Finally, we consider how to make plots for presentations and publications. Here, we will introduce how to insert plots into documents using RMarkdown, and also how to create
labelled grids of subplots of the kind seen in many published articles.

Generalized linear models
Generalized linear models are generalizations of linear regression models for situations
where the outcome variable is, for example, a binary, or ordinal, or count variable, etc. The
specific models we cover include binary, binomial, and categorical logistic regression,
Poisson and negative binomial regression for count variables, as well as extensions for
overdispersed and zero-inflated data. We begin by providing a brief overview of the normal
general linear model. Understanding this model is vital for the proper understanding of how
it is generalized in generalized linear models. Next, we introduce the widely used binary
logistic regression model, which is is a regression model for when the outcome variable is
binary. Next, we cover the binomial logistic regression, and the multinomial case, which is
for modelling outcomes variables that are polychotomous, i.e., have more than two
categorically distinct values. We will then cover Poisson regression, which is widely used for
modelling outcome variables that are counts (i.e the number of times something has
happened). We then cover extensions to accommodate overdispersion, starting with the
quasi-likelihood approach, then covering the negative binomial and beta-binomial models
for counts and discrete proportions, respectively. Finally, we will cover zero-inflated Poisson
and negative binomial models, which are for count data with excessive numbers of zero
observations.

Mixed models
We will focus primarily on multilevel linear models, but also cover multilevel generalized
linear models. Likewise, we will also describe Bayesian approaches to multilevel modelling.
We will begin by focusing on random effects multilevel models. These models make it clear
how multilevel models are in fact models of models. In addition, random effects models
serve as a solid basis for understanding mixed effects, i.e. fixed and random effects, models.
In this coverage of random effects, we will also cover the important concepts of statistical
shrinkage in the estimation of effects, as well as intraclass correlation. We then proceed to
cover linear mixed effects models, particularly focusing on varying intercept and/or varying
slopes regression models. We will then cover further aspects of linear mixed effects models,
including multilevel models for nested and crossed data data, and group level predictor
variables. Towards the end of the course we also cover generalized linear mixed models
(GLMMs), how to accommodate overdispersion through individual-level random effects, as
well as Bayesian approaches to multilevel levels using the brms R package.

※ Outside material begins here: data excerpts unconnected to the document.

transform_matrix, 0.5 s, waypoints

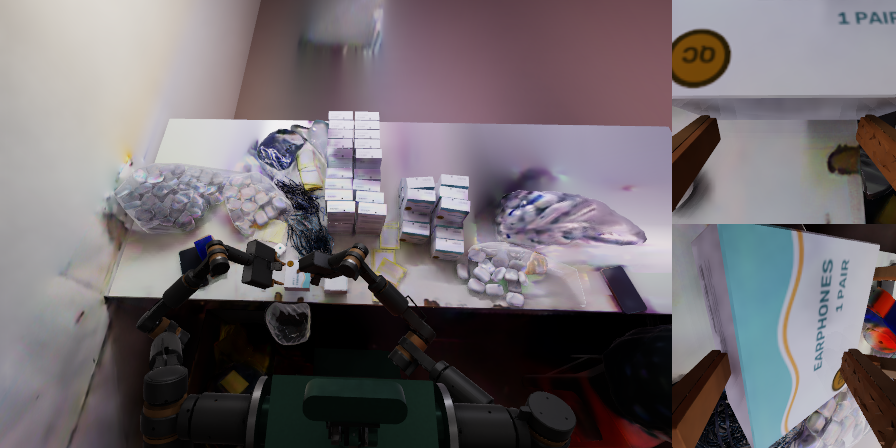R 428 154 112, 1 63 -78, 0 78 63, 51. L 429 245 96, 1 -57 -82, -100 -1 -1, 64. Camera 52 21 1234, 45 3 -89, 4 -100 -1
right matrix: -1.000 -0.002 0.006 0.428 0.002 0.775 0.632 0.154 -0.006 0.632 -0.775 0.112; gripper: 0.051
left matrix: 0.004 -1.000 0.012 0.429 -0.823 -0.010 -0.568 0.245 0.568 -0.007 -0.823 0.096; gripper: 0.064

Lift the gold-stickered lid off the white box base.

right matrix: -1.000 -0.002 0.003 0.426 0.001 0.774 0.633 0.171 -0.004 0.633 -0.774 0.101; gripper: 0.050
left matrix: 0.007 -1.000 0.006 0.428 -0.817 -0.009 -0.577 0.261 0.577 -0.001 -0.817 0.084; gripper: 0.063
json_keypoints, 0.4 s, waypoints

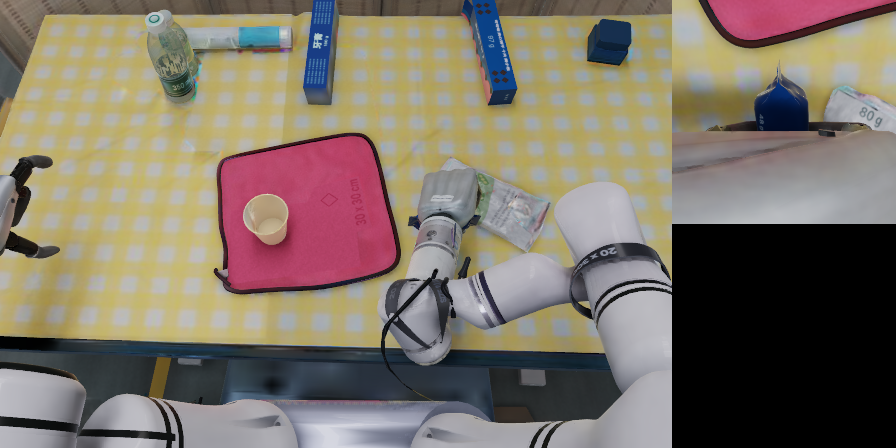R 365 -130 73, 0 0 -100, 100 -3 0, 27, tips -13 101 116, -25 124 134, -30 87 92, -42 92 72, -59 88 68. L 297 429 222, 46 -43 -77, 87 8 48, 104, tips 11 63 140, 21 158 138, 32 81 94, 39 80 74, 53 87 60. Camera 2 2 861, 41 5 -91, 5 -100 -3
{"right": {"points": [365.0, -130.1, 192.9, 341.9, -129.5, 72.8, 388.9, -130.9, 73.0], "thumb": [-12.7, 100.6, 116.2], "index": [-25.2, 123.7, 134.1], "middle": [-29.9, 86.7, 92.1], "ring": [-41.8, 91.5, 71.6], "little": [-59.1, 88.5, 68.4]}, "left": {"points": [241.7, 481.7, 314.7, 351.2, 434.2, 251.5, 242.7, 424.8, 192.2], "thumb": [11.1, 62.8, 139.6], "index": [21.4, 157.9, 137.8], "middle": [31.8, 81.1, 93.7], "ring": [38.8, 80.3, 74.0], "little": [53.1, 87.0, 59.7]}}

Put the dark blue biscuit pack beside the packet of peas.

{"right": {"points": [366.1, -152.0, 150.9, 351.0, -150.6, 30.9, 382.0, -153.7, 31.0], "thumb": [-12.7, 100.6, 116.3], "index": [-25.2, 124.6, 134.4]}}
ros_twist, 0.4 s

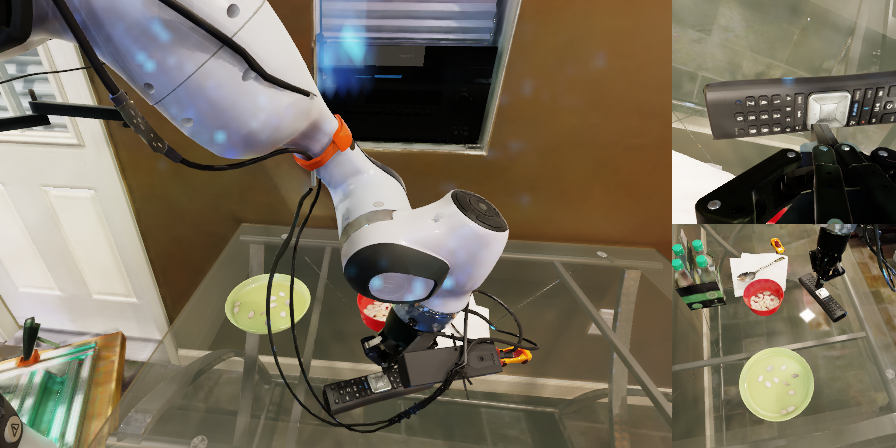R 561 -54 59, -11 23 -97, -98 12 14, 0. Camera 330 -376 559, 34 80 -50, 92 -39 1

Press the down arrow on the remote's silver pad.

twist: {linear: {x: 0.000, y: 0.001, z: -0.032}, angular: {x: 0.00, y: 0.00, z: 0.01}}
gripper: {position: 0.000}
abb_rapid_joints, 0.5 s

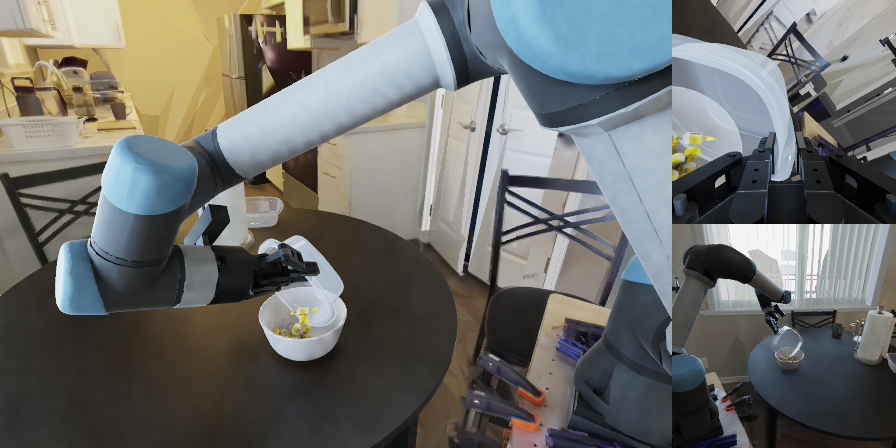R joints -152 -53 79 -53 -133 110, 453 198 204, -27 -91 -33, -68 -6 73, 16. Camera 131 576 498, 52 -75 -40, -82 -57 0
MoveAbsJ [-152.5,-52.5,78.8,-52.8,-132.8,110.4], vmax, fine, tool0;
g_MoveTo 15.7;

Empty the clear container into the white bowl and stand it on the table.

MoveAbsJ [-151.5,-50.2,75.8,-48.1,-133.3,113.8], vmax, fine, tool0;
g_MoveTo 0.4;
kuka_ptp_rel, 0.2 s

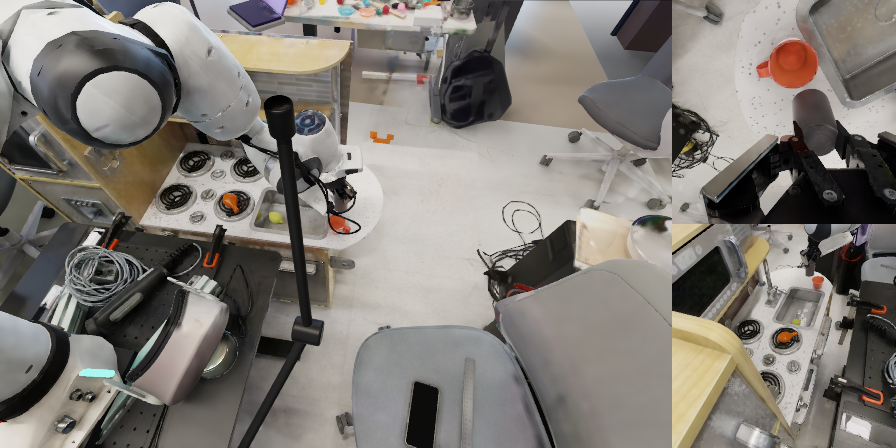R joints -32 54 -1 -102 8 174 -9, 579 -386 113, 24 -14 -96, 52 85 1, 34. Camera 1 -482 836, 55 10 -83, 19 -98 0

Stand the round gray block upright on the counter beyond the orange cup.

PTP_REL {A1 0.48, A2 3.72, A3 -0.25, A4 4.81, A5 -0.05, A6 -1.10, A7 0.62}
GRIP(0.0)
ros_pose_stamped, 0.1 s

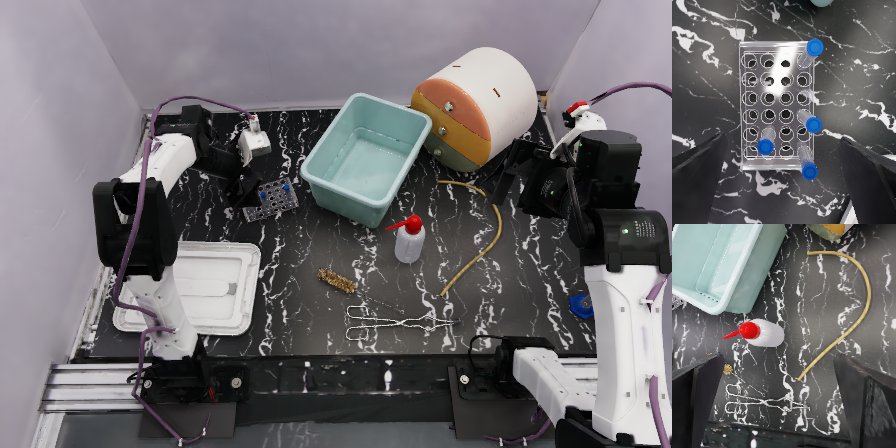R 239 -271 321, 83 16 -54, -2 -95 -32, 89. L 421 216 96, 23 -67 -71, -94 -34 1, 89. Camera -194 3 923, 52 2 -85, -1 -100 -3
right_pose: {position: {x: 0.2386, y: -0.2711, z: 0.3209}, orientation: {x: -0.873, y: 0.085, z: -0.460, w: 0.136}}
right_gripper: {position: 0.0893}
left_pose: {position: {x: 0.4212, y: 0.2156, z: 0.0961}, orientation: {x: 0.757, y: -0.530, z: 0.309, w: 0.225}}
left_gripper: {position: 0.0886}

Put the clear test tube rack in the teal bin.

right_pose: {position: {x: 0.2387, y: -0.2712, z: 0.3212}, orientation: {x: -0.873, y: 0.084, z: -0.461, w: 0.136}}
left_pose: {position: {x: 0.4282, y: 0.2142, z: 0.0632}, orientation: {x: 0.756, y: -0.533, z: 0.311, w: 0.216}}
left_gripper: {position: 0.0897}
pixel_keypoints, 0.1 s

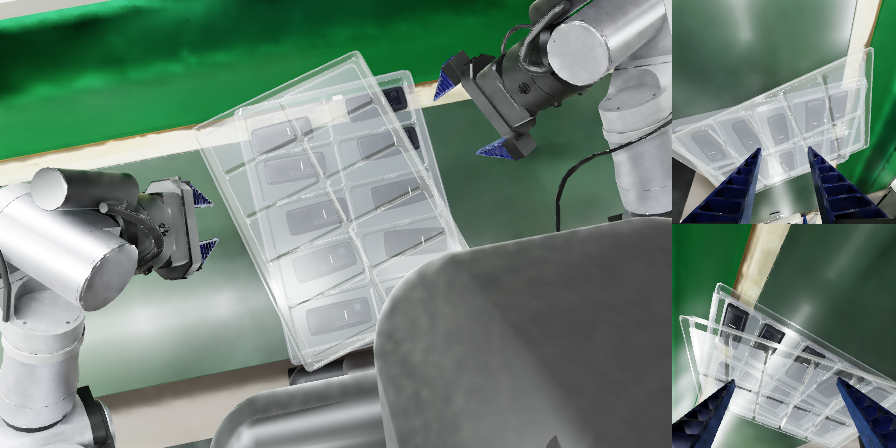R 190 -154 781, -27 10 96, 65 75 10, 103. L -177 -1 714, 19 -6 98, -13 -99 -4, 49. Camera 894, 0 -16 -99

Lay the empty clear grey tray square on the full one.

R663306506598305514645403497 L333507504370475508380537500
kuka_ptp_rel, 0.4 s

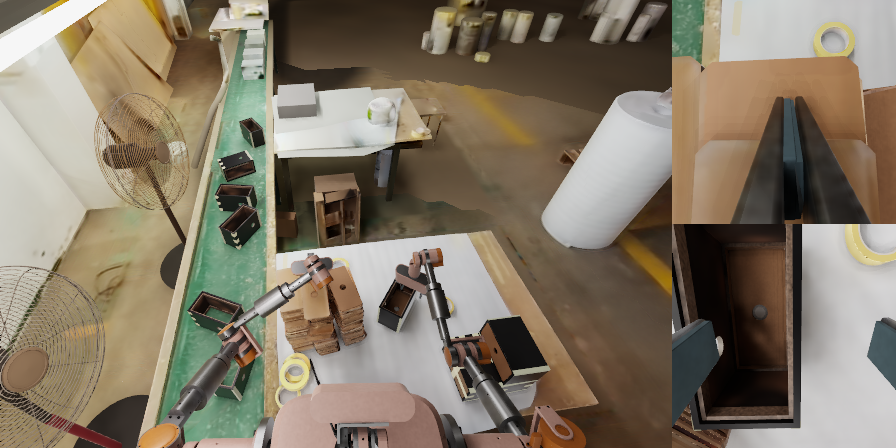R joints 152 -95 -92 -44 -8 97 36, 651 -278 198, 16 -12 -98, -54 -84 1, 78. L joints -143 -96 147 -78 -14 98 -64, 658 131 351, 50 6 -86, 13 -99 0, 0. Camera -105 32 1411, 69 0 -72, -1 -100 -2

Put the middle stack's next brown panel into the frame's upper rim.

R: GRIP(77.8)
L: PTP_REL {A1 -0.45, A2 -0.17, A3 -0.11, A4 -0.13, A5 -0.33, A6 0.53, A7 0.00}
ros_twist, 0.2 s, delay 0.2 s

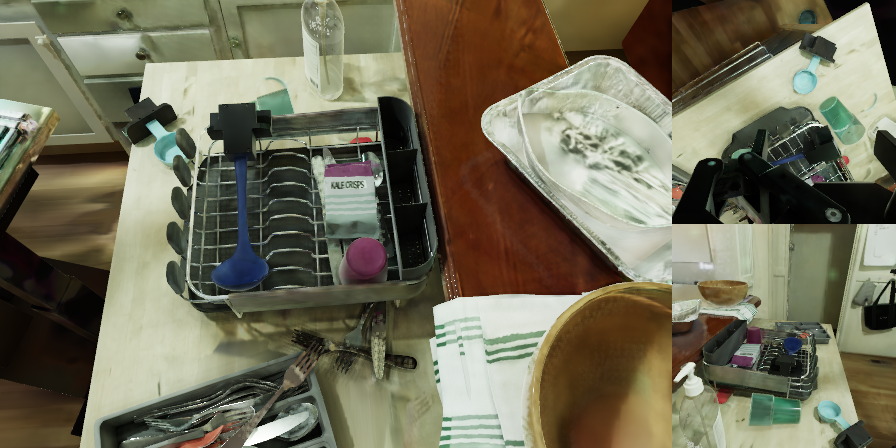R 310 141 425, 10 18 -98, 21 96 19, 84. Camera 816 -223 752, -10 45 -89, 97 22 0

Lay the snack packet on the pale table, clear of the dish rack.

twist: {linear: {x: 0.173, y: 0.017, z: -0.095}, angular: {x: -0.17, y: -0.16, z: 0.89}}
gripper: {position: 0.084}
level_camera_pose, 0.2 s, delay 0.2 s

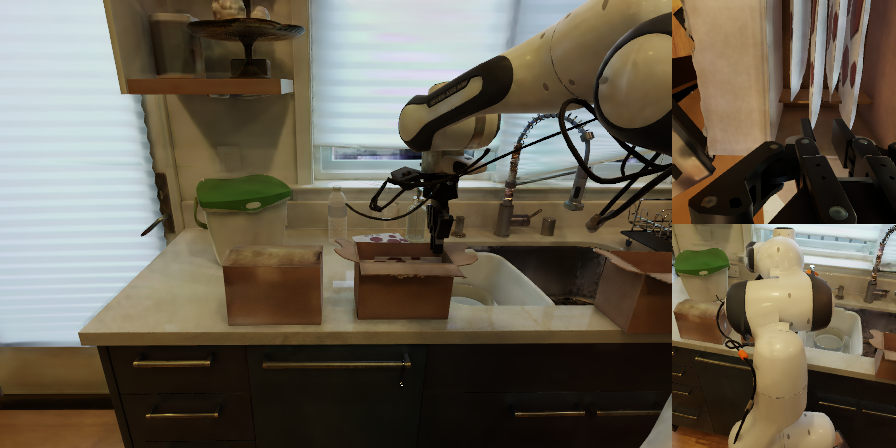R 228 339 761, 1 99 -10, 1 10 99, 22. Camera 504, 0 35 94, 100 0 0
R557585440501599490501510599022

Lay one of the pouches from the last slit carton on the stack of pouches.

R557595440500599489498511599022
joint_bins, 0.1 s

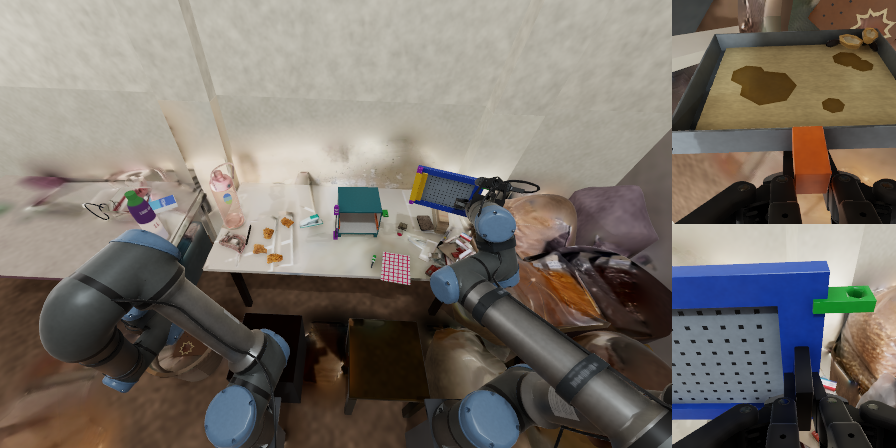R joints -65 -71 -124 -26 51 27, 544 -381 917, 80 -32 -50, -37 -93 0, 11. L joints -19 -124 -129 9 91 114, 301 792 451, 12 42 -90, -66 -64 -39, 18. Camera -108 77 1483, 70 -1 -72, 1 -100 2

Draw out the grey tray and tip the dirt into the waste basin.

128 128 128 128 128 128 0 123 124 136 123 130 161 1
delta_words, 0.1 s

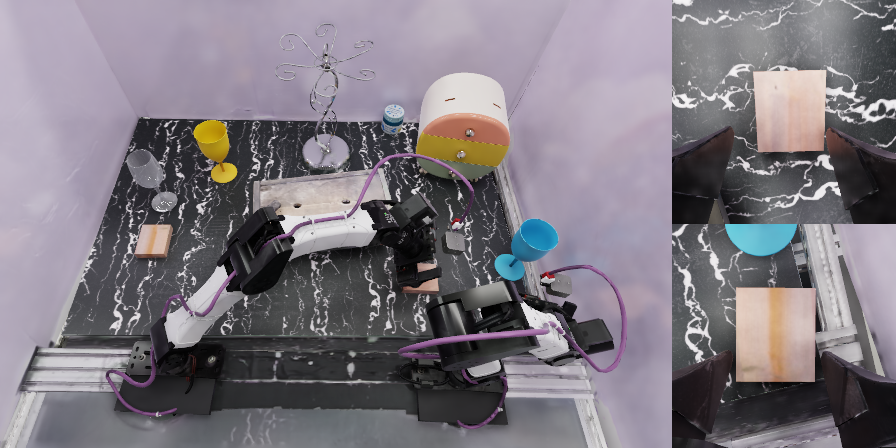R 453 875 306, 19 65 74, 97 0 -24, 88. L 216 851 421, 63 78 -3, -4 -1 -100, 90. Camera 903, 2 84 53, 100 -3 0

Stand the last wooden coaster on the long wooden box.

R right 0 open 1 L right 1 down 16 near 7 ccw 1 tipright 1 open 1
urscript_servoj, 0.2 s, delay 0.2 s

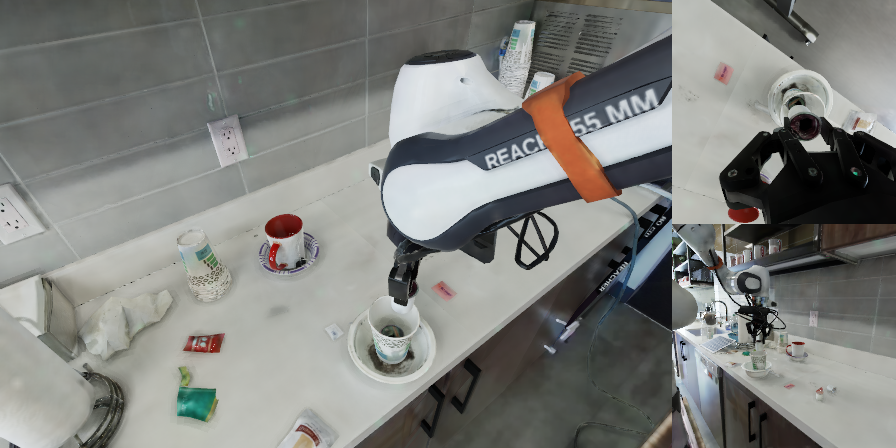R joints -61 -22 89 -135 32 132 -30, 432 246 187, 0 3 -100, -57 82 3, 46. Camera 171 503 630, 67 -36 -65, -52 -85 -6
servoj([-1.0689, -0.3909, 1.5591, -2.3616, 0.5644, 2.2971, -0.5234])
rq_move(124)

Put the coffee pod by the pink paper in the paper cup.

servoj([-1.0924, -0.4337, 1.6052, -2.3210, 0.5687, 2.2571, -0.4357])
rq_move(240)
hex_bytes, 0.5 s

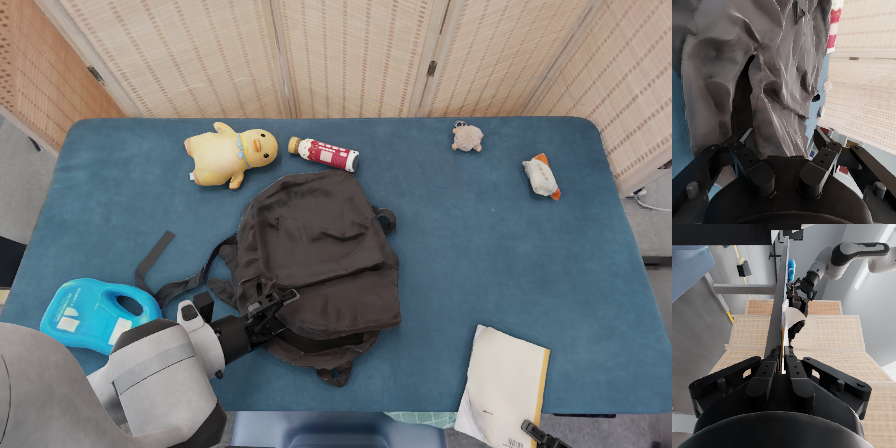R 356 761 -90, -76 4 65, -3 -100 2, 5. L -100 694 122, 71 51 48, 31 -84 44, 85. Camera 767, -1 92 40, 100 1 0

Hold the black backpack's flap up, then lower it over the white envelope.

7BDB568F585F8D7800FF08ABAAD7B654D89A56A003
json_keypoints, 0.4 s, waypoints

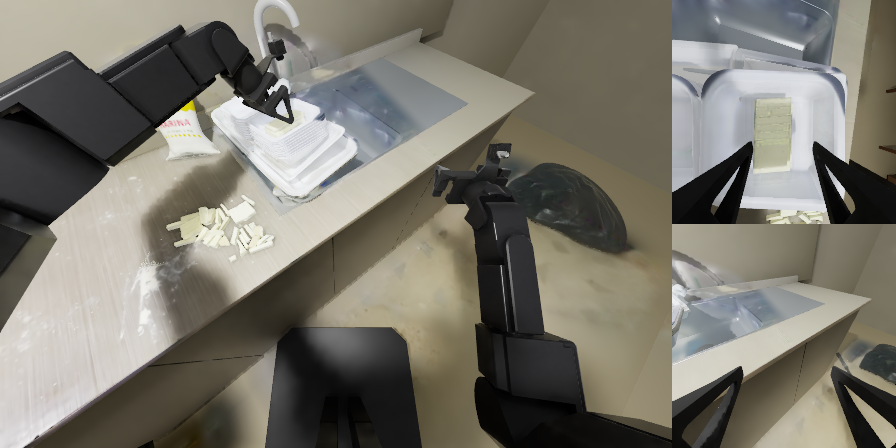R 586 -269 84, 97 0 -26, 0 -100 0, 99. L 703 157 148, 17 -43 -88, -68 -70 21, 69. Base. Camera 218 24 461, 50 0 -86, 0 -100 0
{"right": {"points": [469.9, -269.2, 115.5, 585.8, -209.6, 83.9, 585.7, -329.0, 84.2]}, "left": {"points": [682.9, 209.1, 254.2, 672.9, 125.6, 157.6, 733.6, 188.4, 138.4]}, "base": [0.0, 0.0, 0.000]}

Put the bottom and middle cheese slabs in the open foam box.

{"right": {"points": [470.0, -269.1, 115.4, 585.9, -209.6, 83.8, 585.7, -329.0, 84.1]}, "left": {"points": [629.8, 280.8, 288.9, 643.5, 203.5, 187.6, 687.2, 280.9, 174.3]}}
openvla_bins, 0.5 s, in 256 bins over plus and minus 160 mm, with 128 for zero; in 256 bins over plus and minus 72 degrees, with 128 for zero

Model selection and model simplification
Throughout the course we consider the fundamental issue of how to measure model fit and
a model’s predictive performance, and discuss a wide range of other major model fit
measurement concepts like likelihood, log likelihood, deviance, and residual sums of
squares. We thoroughly explore nested model comparison, particularly in general and
generalized linear models, and their mixed effects counterparts. We discuss out-of-sample
generalization, and introduce leave-one-out cross-validation and the Akaike Information Criterion (AIC). We also cover general concepts and methods related to variable selection,
including stepwise regression, ridge regression, Lasso, and elastic nets. Finally, we turn to
model averaging, which may represent a preferable alternative to model selection.

Intended Audiences
This course is aimed at anyone who is interested in using R for data science or statistics. R is widely used in all areas of academic scientific research, and also widely throughout the public, and private sector.
Venue

Delivered remotely

Course Information

Time zone – NA

Availability – NA

Duration – 5 days

Contact hours – Approx. 35 hours

ECT’s – Equal to 1 ECT’s

Language – English

Teaching Format
This course will be largely practical, hands-on, and workshop based. For each topic, there will first be some lecture style presentation, i.e., using slides or blackboard, to introduce and explain key concepts and theories. Then, we will cover how to perform the various statistical analyses using R. Any code that the instructor produces during these sessions will be uploaded to a publicly available GitHub site after each session. For the breaks between sessions, and between days, optional exercises will be provided. Solutions to these exercises and brief discussions of them will take place after each break.

The course will take place online using Zoom. On each day, the live video broadcasts will occur during UK local time at:
• 10am-12pm
• 1pm-3pm
• 4pm-6pm

All sessions will be video recorded and made available to all attendees as soon as possible, hopefully soon after each 2hr session.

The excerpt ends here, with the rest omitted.